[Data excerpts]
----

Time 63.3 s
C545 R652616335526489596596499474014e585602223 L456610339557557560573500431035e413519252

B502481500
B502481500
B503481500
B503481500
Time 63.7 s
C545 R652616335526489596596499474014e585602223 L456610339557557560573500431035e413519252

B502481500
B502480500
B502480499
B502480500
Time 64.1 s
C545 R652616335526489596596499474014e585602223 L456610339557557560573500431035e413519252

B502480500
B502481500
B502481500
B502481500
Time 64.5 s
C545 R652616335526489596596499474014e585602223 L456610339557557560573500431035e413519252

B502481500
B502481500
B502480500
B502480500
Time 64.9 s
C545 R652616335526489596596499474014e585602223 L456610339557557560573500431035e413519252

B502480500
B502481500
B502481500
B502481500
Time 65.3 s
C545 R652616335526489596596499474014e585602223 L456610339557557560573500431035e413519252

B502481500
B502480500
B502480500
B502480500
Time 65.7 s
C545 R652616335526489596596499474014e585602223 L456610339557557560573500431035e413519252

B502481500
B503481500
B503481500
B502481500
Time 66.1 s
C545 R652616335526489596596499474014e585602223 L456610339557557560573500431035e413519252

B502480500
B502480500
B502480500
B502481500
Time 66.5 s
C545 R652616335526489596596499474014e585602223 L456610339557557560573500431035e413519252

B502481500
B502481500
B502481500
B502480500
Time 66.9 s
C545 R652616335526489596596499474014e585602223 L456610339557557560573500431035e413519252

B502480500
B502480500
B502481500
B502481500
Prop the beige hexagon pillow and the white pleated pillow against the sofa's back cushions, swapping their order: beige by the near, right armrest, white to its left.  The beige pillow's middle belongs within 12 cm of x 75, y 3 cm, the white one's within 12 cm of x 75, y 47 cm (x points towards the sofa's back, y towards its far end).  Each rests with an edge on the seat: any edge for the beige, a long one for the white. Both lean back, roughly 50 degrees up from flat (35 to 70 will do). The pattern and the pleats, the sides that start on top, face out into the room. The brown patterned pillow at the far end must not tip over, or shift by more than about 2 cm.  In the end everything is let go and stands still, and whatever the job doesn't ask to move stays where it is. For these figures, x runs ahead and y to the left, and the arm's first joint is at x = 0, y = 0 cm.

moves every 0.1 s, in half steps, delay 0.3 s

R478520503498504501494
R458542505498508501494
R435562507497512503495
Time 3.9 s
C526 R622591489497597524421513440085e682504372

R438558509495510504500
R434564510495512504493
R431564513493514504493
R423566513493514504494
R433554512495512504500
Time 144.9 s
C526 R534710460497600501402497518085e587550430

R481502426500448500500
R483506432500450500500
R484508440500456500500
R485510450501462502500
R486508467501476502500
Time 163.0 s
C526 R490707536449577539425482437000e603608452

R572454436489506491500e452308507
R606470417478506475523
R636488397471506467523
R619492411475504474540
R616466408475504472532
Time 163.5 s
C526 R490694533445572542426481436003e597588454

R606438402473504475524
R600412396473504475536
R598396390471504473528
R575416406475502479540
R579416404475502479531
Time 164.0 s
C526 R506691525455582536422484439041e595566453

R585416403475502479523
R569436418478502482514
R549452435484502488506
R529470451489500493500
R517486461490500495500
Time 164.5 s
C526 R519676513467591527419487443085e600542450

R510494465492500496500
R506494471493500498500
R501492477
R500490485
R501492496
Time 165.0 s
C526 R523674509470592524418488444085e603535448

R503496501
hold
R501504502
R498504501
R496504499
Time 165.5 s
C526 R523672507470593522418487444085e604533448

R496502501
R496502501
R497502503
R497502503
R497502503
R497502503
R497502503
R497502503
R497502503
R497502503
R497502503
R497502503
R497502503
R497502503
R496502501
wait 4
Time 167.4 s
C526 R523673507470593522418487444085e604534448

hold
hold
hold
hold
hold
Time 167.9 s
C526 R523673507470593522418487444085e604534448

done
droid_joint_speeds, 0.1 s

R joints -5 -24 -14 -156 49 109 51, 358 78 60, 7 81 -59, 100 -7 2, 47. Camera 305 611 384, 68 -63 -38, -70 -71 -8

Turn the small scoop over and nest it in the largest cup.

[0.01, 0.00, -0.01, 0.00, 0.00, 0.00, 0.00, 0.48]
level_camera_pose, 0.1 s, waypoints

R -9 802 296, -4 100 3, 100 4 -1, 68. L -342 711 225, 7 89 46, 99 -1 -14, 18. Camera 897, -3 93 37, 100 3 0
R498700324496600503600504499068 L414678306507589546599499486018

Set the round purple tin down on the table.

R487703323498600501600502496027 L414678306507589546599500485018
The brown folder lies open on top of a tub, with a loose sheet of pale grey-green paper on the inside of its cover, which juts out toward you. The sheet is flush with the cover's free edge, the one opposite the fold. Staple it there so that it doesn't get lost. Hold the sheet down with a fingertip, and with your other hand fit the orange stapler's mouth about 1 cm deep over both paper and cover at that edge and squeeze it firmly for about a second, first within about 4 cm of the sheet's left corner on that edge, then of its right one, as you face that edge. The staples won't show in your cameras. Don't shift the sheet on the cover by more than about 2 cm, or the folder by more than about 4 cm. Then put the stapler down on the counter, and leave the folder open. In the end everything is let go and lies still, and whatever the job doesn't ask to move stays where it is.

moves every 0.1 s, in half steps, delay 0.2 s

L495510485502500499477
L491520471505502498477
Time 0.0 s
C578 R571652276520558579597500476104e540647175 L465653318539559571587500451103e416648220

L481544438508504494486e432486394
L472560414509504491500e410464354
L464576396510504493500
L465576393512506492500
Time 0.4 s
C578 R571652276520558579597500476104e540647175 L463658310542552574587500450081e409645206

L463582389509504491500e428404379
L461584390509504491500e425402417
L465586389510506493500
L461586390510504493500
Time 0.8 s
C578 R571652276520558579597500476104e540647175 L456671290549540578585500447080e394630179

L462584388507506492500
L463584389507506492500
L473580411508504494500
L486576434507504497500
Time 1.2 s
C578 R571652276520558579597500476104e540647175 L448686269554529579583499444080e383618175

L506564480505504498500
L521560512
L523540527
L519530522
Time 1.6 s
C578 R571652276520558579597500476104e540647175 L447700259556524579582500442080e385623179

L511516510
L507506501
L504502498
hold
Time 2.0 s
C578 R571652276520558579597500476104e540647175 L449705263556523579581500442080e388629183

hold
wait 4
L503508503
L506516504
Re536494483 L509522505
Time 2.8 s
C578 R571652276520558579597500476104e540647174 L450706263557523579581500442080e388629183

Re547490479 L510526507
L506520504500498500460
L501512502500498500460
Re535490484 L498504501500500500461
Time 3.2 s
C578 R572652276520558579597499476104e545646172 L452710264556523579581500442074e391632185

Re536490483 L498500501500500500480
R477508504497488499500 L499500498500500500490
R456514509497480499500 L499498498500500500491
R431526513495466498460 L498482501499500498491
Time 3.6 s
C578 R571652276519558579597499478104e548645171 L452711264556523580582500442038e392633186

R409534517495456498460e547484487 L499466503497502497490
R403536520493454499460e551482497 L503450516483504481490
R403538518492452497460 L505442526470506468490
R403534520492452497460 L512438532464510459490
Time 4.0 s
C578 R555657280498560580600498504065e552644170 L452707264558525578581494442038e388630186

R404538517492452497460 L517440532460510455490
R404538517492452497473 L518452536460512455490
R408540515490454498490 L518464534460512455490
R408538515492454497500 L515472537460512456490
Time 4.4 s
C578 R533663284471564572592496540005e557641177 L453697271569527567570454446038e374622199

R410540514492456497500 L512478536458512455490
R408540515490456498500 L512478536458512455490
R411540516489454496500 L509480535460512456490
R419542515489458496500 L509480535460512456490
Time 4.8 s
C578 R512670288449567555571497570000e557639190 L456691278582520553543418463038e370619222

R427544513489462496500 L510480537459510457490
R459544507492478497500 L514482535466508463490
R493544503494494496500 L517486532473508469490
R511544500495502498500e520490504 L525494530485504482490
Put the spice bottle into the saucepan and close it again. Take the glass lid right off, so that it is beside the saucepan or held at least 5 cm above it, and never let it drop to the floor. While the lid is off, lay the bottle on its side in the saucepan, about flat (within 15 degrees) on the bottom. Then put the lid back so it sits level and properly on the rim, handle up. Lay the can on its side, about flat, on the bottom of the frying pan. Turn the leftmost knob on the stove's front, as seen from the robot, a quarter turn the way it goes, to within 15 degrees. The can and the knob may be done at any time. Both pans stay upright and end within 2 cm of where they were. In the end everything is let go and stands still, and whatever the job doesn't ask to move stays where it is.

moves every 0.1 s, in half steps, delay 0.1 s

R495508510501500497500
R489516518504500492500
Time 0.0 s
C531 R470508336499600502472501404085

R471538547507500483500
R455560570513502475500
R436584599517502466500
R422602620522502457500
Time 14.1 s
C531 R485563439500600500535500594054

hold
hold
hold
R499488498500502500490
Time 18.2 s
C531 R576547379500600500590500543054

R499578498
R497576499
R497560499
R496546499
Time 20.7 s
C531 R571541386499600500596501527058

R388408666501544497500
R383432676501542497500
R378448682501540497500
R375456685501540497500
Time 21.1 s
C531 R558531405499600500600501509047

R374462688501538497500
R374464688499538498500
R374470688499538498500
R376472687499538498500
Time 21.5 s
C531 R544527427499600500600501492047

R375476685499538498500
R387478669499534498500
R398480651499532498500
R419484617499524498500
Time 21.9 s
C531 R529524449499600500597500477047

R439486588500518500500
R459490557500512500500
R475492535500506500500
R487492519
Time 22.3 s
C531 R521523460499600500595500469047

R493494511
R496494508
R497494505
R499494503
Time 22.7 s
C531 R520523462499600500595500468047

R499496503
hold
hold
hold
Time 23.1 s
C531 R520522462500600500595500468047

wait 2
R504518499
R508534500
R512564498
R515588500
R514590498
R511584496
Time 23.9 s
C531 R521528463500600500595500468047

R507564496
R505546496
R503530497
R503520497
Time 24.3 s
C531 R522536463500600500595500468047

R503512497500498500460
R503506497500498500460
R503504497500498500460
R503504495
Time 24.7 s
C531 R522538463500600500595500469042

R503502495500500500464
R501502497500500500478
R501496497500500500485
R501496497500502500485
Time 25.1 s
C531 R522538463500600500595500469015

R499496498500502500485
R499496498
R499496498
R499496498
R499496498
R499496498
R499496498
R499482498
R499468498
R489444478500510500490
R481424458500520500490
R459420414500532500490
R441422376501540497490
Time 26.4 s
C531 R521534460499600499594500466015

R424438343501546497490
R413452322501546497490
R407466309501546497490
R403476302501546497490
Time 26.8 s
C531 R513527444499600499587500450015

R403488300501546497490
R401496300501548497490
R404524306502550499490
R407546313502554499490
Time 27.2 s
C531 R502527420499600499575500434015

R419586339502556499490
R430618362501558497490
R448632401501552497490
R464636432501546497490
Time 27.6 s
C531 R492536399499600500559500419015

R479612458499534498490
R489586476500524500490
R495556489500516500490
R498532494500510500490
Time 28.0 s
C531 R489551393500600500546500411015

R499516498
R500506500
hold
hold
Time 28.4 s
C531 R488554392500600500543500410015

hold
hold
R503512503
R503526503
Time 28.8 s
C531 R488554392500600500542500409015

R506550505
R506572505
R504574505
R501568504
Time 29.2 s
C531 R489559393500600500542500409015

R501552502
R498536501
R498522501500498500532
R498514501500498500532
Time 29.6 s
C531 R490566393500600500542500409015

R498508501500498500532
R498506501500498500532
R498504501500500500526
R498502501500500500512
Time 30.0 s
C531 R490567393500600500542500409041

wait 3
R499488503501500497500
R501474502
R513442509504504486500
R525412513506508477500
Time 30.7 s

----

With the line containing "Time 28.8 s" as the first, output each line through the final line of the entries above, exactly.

Time 28.8 s
C531 R488554392500600500542500409015

R506550505
R506572505
R504574505
R501568504
Time 29.2 s
C531 R489559393500600500542500409015

R501552502
R498536501
R498522501500498500532
R498514501500498500532
Time 29.6 s
C531 R490566393500600500542500409015

R498508501500498500532
R498506501500498500532
R498504501500500500526
R498502501500500500512
Time 30.0 s
C531 R490567393500600500542500409041

wait 3
R499488503501500497500
R501474502
R513442509504504486500
R525412513506508477500
Time 30.7 s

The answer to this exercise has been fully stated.